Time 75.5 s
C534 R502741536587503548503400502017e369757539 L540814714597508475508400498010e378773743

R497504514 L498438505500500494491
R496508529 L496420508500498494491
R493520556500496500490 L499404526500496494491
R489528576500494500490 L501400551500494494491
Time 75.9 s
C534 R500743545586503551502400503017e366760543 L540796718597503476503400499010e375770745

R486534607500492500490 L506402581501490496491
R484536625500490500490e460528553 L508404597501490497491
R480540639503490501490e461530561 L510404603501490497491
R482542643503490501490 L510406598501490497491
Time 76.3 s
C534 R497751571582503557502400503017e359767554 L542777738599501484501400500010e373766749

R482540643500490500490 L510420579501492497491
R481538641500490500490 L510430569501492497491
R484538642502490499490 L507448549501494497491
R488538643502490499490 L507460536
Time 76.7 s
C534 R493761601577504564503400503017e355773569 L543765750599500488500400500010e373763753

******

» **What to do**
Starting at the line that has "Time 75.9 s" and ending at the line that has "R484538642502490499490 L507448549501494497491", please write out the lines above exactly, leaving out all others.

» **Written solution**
Time 75.9 s
C534 R500743545586503551502400503017e366760543 L540796718597503476503400499010e375770745

R486534607500492500490 L506402581501490496491
R484536625500490500490e460528553 L508404597501490497491
R480540639503490501490e461530561 L510404603501490497491
R482542643503490501490 L510406598501490497491
Time 76.3 s
C534 R497751571582503557502400503017e359767554 L542777738599501484501400500010e373766749

R482540643500490500490 L510420579501492497491
R481538641500490500490 L510430569501492497491
R484538642502490499490 L507448549501494497491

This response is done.